Witnesses spoke of scenes of carnage after the blast at a bus depot in the town of Piliyandala just south of the capital, Colombo. The bomb was apparently hidden in a parcel on the overhead rack near the front of the bus. The roof of the vehicle was ripped off in the blast.

"The whole place smelled of explosives, and debris was all over," witness Saranga Sadara, told the Associated Press. "Everyone began running in panic."

There was no immediate claim of responsibility for the attack but the Sri Lankan authorities blamed the Tamil Tigers. Ambulances with sirens wailing flooded to a nearby hospital, where off-duty doctors and nurses ran in to help the injured. One hospital was so overwhelmed it stopped accepting more wounded and diverted them to a second medical centre.

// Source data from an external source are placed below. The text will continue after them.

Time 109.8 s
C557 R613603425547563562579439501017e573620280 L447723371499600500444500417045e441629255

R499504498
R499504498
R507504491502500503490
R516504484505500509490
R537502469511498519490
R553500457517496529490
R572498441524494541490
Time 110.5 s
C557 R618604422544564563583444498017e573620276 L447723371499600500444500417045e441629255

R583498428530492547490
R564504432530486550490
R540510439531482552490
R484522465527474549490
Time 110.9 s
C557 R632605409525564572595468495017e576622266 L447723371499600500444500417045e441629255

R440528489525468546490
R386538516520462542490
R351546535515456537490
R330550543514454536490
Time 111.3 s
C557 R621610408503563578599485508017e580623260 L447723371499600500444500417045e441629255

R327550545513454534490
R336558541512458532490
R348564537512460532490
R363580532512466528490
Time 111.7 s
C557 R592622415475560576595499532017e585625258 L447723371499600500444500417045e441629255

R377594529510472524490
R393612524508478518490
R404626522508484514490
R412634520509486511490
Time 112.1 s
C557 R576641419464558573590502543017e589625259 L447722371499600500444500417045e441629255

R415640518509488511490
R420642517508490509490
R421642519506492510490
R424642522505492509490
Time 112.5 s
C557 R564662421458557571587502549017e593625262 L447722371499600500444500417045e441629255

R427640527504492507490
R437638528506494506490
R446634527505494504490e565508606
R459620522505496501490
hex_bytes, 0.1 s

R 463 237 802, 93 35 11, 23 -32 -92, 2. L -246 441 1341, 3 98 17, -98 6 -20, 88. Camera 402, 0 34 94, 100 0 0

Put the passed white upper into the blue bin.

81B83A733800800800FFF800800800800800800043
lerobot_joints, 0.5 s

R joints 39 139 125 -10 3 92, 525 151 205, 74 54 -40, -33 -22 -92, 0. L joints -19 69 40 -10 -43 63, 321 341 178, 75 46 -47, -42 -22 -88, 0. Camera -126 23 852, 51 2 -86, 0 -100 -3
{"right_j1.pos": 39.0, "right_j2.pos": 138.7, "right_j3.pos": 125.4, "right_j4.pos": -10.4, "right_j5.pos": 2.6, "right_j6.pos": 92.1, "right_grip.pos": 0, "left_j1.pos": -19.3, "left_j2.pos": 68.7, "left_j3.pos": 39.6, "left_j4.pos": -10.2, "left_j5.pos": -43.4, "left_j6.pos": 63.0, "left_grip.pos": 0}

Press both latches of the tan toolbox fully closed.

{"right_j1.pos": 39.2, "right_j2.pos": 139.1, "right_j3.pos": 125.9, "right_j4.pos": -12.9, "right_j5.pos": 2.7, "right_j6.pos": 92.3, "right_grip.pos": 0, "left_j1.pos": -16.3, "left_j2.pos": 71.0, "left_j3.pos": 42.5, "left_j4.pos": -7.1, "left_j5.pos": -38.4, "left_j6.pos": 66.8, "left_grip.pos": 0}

The militants have been fighting since 1983 to create an independent homeland for minority Tamils, who have been marginalised by successive governments controlled by Sri Lanka's Sinhalese majority. At least 70,000 people have been killed in the violence.

The attack was the first major bombing since a suicide bomber killed 14 people, including a government minister and a former Olympic athlete, at the start of a marathon on 16 April.

It was the worst bus attack since January when suspected rebels bombed a bus in the remote southern town of Buttala and shot dead 32 fleeing passengers.